- How Many Pixels Are "Good Enough?"
- Its the DRM, Stupid
- Bandwidth
- Buy versus Rent
It’s the DRM, Stupid
DVD had a lot of advantages over VHS. It didn’t need rewinding and it was physically smaller. Perhaps more importantly, it could be played on computers. A lot of students now just watch DVDs on their computer instead of on a stand-alone player.
The audio industry has already been through this transition. After the DVD was released, there were two competing standards using the same disc for higher fidelity audio.
Super Audio CD (SACD) and DVD Audio (DVD-A) both contained uncompressed, high-definition audio recordings. Although neither had anything like the advertising budget of the new video standards, they both offered similar improvements in quality.
The winner of this format war?

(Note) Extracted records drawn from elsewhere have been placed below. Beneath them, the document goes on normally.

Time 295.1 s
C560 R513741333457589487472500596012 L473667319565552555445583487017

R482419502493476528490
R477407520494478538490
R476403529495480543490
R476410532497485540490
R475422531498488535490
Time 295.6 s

The MP3 file.
It wasn’t until very recently that the music industry started selling downloads. Before then, the only way to (legally) get them was to buy a CD and rip it.

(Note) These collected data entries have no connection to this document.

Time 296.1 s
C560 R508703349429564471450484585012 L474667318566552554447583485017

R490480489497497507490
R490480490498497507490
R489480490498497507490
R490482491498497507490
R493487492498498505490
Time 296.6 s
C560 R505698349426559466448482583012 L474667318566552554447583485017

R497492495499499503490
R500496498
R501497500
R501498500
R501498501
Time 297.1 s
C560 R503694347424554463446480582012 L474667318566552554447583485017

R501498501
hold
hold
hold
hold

Fortunately, this was very easy to do. Applications such as iTunes make this a zero-click operation: put the CD in and it’s ripped and ejected. Even after a lot of people started using computers and portable digital music players, CDs remained popular because they were easy to rip.

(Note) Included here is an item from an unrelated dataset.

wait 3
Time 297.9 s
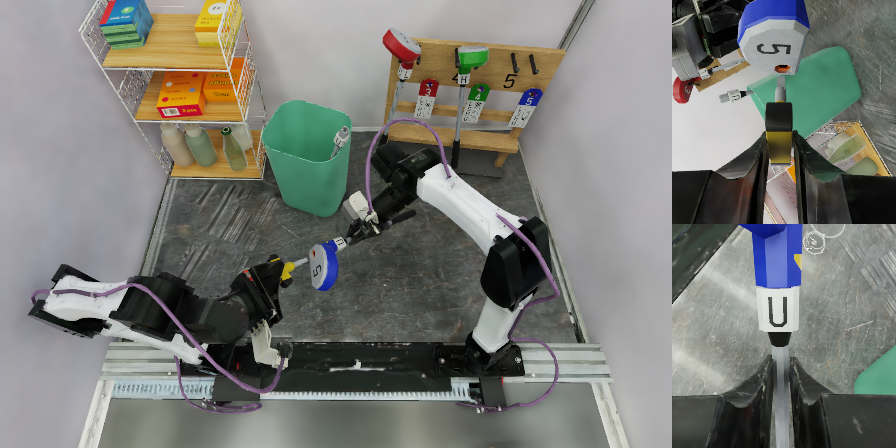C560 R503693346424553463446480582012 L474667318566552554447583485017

In principle, starting with a higher-quality source would have made the final rip better. Possibly this is not apparent if you’re encoding to MP3, but higher bit-rate AAC or some form of lossless CODEC would have made a difference.
So why don’t people rip SACDs instead of CDs? Because SACD data is encrypted and can’t be ripped without complicated hardware.
DVD-A also includes copy protection. This was cracked in 2005, making it possible to rip these discs, but distributing this crack is illegal in the USA, so commercial music jukebox software is likely to remain unable to rip the discs.
Ripping an album of music to a lossy format typically requires somewhere between 50–100MB of disk space. Doing the same with a movie requires up to 1GB of space.
With desktop hard drives now measured in the hundreds of gigabytes, this is starting to look feasible. Even the new iPods with 160GB disks represent a fairly respectable film collection.
Ripping DVDs is still not supported in mainstream applications, but since the DRM was cracked a long time ago, there are tools that make it easy. This is not the case with the newer formats; ripping them is not possible yet.
A bigger issue than the DRM currently is the fact that drives for computers are not yet common. This means that you can’t watch an HD movie on a laptop while traveling, for example, which was one of the big advantages that DVD offered over VHS. This limitation does not apply to downloaded HD content, of course.